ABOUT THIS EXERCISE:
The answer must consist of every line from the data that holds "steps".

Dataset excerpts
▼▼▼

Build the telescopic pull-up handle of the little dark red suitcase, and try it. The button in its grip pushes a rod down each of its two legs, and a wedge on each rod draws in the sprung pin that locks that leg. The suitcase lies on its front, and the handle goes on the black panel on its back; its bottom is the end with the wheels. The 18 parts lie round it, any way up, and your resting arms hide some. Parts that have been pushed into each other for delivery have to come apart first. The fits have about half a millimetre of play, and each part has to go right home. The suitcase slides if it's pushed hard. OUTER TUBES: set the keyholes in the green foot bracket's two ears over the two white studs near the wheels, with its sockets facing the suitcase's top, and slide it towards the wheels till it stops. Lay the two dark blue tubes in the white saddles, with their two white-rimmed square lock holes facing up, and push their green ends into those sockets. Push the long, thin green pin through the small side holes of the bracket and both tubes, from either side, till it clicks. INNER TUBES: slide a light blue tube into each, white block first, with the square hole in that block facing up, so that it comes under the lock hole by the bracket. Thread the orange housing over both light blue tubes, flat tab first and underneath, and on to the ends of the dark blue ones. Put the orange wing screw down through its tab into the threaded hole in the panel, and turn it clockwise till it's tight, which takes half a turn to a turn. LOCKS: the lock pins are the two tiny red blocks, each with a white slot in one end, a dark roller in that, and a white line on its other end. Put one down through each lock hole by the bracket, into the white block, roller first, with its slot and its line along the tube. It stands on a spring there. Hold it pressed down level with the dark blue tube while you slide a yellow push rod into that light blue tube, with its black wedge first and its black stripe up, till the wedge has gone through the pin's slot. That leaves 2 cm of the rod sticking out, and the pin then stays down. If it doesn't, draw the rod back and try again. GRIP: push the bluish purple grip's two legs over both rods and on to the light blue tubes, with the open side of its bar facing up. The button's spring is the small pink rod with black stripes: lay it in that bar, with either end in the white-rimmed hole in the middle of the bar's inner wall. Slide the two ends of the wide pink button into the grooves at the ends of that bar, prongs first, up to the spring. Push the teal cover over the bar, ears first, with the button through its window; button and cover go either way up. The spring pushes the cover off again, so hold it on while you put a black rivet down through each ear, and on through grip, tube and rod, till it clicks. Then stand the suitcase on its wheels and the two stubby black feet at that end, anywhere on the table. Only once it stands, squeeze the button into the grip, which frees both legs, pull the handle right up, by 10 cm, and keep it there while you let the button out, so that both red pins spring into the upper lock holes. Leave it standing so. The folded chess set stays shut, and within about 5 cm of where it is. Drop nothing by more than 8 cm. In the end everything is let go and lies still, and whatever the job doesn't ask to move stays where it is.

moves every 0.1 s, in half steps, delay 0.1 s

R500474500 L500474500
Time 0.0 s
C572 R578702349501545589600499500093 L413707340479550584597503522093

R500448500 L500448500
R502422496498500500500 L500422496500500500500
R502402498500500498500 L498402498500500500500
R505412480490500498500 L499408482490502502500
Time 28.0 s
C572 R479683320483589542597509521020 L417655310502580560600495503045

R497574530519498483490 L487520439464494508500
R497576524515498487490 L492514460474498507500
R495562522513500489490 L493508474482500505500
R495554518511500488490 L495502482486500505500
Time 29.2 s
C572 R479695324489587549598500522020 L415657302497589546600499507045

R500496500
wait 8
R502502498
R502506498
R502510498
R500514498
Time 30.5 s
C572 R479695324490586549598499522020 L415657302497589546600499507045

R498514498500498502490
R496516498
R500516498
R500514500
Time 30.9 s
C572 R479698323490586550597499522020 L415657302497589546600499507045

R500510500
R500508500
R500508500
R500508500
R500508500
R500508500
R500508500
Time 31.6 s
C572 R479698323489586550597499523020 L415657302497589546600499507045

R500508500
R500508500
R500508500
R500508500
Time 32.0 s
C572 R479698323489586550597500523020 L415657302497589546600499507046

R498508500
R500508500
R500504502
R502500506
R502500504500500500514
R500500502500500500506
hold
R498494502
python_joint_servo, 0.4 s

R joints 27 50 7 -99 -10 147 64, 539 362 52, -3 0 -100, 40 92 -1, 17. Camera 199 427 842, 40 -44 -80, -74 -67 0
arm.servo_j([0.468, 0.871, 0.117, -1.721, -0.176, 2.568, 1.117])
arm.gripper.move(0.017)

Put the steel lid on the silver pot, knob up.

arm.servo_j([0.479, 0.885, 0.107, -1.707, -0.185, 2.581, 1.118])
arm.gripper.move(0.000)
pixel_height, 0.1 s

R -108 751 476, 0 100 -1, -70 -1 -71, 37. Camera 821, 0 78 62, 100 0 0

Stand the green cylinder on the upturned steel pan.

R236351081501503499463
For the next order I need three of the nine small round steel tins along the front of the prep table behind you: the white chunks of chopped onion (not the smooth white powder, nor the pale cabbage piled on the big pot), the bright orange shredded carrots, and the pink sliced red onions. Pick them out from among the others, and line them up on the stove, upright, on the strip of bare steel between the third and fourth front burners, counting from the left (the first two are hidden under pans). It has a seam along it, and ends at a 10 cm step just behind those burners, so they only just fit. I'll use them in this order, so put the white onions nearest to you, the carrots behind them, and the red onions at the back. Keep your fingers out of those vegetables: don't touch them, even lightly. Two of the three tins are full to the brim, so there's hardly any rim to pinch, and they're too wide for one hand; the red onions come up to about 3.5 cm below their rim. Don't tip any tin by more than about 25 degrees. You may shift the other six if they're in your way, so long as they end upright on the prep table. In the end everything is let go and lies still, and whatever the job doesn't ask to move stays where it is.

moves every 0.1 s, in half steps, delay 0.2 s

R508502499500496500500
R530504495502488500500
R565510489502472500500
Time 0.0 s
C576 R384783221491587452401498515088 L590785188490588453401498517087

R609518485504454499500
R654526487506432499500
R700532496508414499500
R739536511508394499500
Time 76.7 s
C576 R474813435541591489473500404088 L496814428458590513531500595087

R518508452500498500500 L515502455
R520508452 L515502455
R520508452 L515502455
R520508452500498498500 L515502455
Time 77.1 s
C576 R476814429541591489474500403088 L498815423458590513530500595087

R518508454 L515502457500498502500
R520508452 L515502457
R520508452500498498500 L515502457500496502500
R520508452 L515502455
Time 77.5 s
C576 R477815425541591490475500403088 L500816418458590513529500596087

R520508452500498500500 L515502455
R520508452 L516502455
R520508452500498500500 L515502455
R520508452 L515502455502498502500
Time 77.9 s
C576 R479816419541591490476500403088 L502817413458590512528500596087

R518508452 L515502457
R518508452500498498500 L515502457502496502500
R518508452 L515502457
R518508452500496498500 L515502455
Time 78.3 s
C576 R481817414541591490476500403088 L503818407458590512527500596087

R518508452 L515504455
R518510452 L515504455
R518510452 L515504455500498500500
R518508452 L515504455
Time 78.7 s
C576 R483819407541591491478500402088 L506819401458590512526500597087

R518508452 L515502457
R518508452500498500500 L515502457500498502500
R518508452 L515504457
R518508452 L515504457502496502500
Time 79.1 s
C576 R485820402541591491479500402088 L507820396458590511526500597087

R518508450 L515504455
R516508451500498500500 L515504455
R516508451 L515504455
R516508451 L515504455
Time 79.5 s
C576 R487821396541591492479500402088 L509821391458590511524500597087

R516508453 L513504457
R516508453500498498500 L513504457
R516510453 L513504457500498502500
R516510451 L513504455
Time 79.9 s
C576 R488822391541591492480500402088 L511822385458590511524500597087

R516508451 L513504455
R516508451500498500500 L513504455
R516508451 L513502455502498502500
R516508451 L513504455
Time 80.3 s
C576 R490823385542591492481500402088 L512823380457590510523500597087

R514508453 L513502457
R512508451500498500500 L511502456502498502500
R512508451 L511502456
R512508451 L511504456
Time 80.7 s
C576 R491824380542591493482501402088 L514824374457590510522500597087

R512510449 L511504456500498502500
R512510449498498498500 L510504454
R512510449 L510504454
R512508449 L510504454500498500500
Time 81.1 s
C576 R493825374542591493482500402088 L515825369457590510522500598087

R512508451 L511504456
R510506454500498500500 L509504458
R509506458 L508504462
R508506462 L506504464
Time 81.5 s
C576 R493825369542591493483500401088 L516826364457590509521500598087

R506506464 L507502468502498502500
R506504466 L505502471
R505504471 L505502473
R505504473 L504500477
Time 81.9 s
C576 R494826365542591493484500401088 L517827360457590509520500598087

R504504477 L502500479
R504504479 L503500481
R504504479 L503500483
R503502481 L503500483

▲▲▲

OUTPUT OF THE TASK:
moves every 0.1 s, in half steps, delay 0.1 s
moves every 0.1 s, in half steps, delay 0.2 s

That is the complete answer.